In light of these facts, this part of the Plaintiff’s clan is just 22m2 square meters among the 8,90m2 in total land and 171m2.

(c) Fair compensation for losses;

(4) In full view of the purport of the entire pleadings as to the appraisal result of the appraisal on the non-party 2 of the first instance court, the appraisal result of the appraisal on the non-party 1’s entrustment of appraisal on the non-party 1 and the appraisal result of the above appraiser 1’s entrustment of appraisal on the non-party 2 (hereinafter “court appraiser”) and the overall purport of the pleadings, the court appraiser divided the land of this case into 607 square meters (number 3 omitted), Masan-ri (number 1, 3 omitted), Masan-ri (number 4 omitted), Masan-ri (number 2, 625 square meters) and 1,625 square meters (number 4 omitted), Masan-ri (number 5 omitted), 8,000 square meters (number 5 omitted), 9,500 square meters (number 6 omitted), 9,500 square meters of land into individual land standards, 4,000 square meters of land, and 3,000 square meters of land.

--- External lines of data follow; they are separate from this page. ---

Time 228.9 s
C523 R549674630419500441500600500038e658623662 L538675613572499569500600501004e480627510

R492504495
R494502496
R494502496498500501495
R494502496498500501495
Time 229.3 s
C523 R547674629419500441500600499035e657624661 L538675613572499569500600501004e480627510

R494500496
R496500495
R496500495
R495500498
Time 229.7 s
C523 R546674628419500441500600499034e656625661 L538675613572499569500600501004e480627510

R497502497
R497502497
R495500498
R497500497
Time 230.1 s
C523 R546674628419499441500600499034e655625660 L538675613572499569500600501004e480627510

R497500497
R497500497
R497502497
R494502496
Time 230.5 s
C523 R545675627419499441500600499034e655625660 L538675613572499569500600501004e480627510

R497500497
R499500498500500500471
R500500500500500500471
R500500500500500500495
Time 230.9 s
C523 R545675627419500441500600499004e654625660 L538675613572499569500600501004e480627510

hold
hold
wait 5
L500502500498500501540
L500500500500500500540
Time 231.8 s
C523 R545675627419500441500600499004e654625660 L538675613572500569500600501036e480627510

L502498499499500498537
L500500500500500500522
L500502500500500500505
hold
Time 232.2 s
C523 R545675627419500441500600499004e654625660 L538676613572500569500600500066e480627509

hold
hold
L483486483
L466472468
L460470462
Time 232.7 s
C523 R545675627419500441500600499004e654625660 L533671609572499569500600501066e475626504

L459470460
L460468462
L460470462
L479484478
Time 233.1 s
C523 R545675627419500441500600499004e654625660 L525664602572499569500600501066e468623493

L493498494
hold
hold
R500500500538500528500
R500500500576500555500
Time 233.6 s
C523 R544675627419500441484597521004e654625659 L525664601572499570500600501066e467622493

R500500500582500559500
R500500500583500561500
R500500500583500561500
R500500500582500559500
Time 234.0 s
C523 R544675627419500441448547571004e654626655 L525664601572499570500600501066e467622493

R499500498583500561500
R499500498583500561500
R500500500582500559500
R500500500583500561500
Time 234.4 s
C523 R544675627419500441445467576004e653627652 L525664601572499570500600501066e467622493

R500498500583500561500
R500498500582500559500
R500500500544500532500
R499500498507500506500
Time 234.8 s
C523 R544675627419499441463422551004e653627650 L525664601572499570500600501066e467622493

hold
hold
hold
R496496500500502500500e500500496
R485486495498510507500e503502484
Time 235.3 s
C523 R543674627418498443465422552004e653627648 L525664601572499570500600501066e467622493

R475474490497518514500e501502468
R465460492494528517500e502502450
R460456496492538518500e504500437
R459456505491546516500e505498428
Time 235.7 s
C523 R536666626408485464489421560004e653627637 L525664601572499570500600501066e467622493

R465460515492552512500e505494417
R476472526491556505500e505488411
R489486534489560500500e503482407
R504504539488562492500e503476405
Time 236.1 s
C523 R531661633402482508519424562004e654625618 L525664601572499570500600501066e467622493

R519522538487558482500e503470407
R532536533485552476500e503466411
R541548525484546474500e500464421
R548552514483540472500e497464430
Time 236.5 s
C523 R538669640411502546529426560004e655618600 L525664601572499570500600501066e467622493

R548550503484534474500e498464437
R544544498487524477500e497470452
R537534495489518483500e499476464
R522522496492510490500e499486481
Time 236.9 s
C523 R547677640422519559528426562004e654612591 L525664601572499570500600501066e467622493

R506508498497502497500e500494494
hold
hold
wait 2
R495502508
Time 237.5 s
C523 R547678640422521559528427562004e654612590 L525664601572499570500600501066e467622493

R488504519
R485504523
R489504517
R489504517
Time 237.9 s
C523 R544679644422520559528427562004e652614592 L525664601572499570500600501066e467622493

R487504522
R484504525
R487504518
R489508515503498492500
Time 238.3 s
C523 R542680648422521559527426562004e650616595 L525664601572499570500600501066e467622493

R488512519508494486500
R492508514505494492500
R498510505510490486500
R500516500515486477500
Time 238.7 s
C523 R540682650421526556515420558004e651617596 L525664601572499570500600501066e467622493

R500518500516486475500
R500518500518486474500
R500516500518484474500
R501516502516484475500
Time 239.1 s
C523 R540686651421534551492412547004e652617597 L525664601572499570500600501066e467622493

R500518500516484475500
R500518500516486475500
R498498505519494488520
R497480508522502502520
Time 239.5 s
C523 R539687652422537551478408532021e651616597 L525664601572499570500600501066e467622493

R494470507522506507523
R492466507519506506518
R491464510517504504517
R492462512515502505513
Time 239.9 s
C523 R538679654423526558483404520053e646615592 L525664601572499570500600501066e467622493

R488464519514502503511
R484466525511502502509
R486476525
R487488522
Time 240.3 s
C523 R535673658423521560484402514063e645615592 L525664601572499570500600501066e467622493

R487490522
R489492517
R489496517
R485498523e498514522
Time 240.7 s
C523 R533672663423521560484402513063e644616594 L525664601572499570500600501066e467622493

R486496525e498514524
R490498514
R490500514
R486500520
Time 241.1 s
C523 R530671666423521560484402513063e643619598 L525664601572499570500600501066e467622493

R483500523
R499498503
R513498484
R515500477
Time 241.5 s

In addition to 1,00 square meters in the current status of land category (1 omitted) of the Plaintiff’s land subject to expropriation in the main sentence of 30,000 square meters, 221, 459, 101, 483, 200 miscellaneous land (30784,900 miscellaneous land), 2459, 200 miscellaneous land, 111, 115, 585, 60 (207 42,208, 408, 4748, 205, 4748, 205, 308, 205, 4748, 205, 307, 4740, 305, 207, 305,47, 305,47, 305,47, 305,47, 305,47, 305,47, 307, 147,437,47, 3044

On the other hand, in assessing the legitimate compensation for losses, the judgment did not reflect the development gains arising from the openings of the road for urban planning facilities between Maamamamam-Masan in assessing the land 5,6,10, and the land 4 was assessed as a road which is not a non-unclaimed site. The assessment was based on the premise that the current status of 171 square meters in total of 8,9 and 171 square meters is 74 square meters. However, the court’s assessment was based on the premise that there was no such errors, as well as that there was no such errors, and that the court’s assessment was more appropriate assessment and assessment of the compensation for each land of this case, such as presenting the basis for further calculation

Therefore, the defendant is obligated to pay to the plaintiff 1 64,69,400 won (=737,034,400 won - 672,35,000 won - 672,335,000 won) and to pay damages for delay at the rate of 5% per annum prescribed by the Civil Act from August 18, 2011 to October 24, 2012, which is the day following the date of first instance judgment, which is the day of first instance judgment; 20% per annum prescribed by the Act on Special Cases concerning the Promotion, etc. of Legal Proceedings from the next day to the day of full payment; 12,075,600 won per annum from the day after the day of second instance judgment to the day of full payment; 12,075,600 won per annum from the day after the day of second instance judgment to the day of 20% per annum 215,214,201.

3. Conclusion

Therefore, the appeal by the plaintiffs is with merit, and the part against the plaintiffs in the judgment of the court of first instance is revoked, and 5% per annum from August 18, 201 to October 24, 2012, and 20% per annum from the next day to the day of full payment, 50,790,900 won per annum from September 13, 201 to October 24, 201, and 20% per annum from the next day to the day of full payment, 5% per annum from September 24, 201 to the day of full payment, and 5% per annum from the next day to October 24, 2012, and 20% per annum from the next day to the day of full payment. The defendant's incidental appeal is dismissed. It is so decided as per Disposition.

Judges Lee Jae-won (Presiding Judge) et al.